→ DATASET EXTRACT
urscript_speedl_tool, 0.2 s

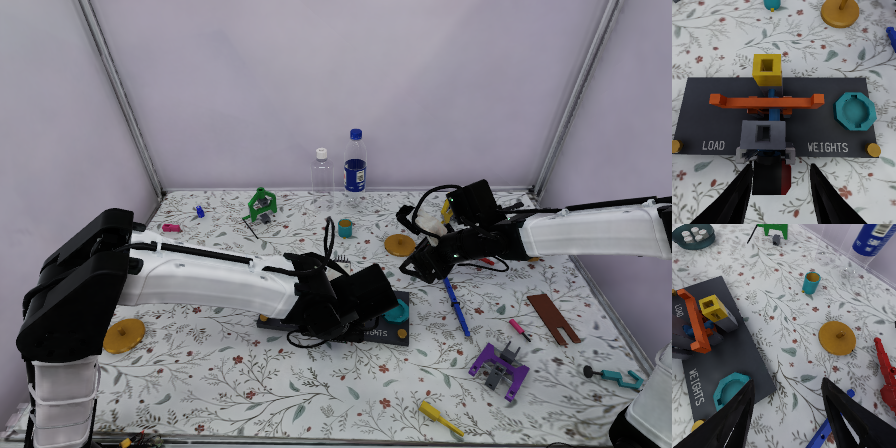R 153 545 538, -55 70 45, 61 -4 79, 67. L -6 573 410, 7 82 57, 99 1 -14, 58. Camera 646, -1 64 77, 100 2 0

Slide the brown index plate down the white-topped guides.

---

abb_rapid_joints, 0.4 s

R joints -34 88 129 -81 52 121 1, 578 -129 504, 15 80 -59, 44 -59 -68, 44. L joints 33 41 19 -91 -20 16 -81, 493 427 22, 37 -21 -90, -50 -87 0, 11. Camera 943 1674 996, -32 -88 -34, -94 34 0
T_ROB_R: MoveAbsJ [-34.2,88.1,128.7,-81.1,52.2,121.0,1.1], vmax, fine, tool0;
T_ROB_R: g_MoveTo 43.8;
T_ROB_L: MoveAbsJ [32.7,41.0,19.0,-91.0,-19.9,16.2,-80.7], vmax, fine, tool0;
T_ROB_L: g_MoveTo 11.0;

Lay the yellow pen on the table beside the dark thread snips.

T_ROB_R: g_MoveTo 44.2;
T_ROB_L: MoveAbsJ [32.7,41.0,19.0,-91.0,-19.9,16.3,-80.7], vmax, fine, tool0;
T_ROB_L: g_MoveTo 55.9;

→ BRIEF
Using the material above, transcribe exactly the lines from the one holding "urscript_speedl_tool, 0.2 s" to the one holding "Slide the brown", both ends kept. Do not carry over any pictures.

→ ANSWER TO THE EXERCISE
urscript_speedl_tool, 0.2 s

R 153 545 538, -55 70 45, 61 -4 79, 67. L -6 573 410, 7 82 57, 99 1 -14, 58. Camera 646, -1 64 77, 100 2 0

Slide the brown index plate down the white-topped guides.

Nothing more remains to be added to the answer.